From my understanding, dividing the dataset into different partition depends on the purpose of the author, and the requirement of the model in real world application.

Normally we have two datsets: training and testing. The training one is used to find the parameters of the models, or to fit the models. The testing one is used to evaluate the performance of the model in an unseen data (or real world data).

If we just do one step in training, it is obvious that there are a training and a testing (or validating) process.

However, doing this way, it may raise the over-fitting problem when the model is trained with one dataset, onetime. This may lead to instability of the model in the real world problem. One way to solve this issue is to cross-validate (CV) the model in the training dataset.

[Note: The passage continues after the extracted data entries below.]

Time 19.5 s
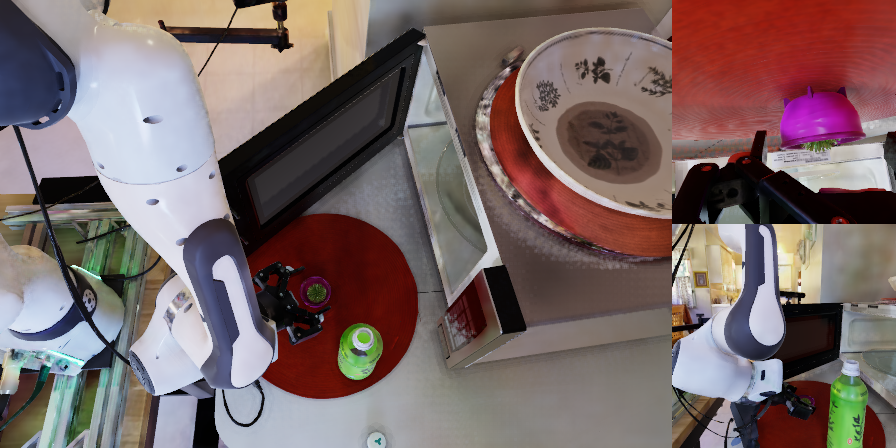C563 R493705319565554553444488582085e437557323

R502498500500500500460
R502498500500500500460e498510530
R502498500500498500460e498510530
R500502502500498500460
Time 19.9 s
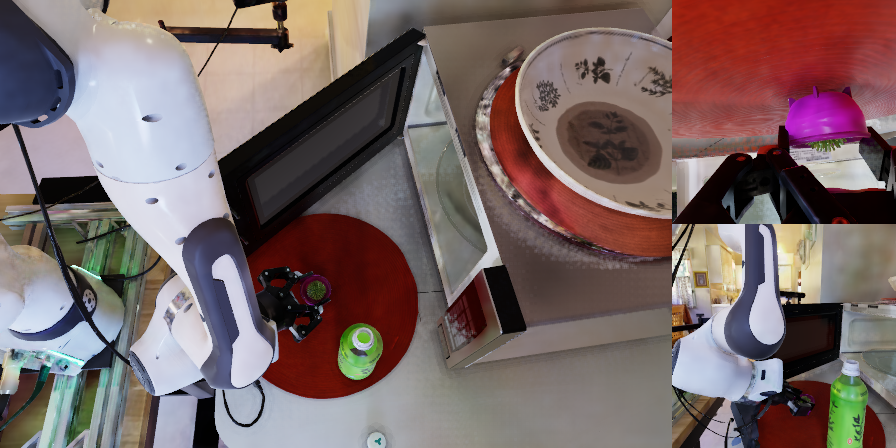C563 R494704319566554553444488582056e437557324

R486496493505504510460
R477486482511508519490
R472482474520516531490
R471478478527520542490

That means, we divide the training datset into different folds, keep one fold for testing the model which is trained with other folds. The winner is now the one which give minimum loss (based on our own objective function) in whole CV process. By doing this way, we can make sure that we minimize the chance of over fitting in training process, and select the right winner. The test set is again used to evaluate the winner in the unseen data.